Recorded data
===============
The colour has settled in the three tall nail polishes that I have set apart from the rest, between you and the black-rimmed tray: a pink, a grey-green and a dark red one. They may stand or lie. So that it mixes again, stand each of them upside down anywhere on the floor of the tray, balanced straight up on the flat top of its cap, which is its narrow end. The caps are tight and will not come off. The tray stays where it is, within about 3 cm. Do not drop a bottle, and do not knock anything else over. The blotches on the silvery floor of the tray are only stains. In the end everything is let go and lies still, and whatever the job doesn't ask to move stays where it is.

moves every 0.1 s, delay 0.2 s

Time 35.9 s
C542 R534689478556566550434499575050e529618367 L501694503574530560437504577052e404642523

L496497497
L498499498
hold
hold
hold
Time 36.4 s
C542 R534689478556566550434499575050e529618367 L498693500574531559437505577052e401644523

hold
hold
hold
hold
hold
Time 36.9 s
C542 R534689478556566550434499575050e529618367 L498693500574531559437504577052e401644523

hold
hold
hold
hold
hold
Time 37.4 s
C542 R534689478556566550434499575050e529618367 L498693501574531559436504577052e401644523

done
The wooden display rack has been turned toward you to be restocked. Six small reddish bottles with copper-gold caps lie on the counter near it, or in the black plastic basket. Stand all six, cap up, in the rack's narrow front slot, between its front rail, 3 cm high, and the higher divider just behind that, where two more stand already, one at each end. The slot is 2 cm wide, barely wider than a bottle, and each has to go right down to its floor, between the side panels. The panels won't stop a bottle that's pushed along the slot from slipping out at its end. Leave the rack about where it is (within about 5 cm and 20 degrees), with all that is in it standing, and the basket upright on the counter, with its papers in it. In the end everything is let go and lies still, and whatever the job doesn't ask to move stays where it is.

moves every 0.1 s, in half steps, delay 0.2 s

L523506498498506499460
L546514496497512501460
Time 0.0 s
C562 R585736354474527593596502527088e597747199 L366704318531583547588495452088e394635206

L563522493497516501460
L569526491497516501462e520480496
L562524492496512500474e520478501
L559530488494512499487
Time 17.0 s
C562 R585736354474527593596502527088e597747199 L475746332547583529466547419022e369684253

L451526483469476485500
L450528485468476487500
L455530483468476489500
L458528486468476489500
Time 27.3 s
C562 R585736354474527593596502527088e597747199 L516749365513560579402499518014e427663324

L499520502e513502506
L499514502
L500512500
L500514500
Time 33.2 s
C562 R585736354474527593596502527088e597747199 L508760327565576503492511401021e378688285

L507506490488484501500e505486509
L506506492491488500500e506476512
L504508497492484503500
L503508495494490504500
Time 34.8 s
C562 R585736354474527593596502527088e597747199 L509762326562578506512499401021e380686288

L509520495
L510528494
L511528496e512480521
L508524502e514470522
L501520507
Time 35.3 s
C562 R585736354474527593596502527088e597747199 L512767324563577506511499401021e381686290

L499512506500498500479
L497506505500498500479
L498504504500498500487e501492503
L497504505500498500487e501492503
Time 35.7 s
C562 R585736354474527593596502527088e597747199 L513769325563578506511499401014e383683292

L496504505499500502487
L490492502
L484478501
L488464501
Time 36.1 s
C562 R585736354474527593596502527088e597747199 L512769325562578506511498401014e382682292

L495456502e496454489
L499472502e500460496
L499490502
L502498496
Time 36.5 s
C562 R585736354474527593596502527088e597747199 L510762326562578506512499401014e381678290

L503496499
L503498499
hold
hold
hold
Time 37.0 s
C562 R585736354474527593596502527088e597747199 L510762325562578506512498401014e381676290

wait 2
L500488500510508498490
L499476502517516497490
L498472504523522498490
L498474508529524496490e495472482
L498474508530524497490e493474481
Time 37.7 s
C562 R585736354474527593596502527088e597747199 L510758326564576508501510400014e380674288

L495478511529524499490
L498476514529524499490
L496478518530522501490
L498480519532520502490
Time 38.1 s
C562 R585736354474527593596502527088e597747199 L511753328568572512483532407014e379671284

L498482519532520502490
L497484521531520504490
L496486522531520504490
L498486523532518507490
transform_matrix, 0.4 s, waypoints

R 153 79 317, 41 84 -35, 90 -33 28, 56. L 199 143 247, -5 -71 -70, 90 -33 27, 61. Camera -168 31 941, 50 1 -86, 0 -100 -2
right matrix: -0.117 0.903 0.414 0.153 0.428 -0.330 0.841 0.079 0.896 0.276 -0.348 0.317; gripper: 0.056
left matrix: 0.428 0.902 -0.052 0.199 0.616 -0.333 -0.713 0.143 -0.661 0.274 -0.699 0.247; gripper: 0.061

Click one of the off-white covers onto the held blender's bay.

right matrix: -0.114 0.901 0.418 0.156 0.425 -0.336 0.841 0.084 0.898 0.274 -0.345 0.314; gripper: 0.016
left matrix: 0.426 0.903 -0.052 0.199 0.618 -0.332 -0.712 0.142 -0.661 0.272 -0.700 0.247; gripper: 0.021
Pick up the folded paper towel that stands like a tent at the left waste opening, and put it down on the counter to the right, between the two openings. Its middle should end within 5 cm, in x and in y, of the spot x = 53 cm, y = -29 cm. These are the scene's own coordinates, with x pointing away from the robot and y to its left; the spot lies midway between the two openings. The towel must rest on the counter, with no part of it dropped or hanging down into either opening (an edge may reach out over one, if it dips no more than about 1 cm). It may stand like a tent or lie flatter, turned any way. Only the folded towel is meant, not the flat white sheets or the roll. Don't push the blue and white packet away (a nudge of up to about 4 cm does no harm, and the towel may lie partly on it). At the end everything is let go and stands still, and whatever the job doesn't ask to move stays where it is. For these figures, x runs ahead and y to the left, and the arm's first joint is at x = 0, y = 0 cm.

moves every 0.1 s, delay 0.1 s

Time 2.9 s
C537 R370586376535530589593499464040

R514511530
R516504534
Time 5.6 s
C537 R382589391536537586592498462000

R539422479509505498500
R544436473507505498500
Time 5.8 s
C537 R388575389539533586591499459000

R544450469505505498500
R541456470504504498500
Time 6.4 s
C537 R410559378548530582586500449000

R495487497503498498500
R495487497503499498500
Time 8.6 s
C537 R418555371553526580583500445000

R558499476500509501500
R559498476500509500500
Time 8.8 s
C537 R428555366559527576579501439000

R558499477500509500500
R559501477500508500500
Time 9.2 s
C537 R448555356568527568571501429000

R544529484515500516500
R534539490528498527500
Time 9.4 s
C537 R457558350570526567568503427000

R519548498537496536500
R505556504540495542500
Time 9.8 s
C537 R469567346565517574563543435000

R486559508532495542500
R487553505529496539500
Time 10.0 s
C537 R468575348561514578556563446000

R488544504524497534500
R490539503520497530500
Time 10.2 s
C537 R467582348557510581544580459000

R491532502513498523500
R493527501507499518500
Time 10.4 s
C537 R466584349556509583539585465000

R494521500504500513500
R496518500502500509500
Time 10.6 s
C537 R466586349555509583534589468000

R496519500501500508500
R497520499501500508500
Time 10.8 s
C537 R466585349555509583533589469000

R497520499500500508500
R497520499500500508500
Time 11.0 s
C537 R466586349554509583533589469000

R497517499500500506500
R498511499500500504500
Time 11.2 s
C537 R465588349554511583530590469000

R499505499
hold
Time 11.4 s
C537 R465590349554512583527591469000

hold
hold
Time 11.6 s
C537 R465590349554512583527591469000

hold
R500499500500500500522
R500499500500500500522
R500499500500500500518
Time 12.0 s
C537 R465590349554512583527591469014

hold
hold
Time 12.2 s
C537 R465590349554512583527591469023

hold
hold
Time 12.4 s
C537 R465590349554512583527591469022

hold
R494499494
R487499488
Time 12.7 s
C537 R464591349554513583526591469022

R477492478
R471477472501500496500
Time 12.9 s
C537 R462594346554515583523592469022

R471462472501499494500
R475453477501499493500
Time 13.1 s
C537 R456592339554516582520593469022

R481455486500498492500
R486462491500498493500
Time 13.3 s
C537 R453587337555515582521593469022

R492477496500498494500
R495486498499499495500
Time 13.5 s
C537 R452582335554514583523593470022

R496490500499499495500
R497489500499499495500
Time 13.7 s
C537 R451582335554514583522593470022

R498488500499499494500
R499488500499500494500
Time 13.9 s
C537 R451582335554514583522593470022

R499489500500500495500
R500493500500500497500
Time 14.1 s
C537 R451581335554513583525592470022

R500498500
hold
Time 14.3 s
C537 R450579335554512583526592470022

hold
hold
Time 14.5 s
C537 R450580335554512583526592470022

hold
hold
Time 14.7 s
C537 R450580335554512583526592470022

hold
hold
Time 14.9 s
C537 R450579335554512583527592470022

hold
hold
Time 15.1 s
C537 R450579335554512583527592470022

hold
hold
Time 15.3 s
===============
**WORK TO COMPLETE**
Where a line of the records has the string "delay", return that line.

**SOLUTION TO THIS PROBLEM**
moves every 0.1 s, delay 0.2 s
moves every 0.1 s, in half steps, delay 0.2 s
moves every 0.1 s, delay 0.1 s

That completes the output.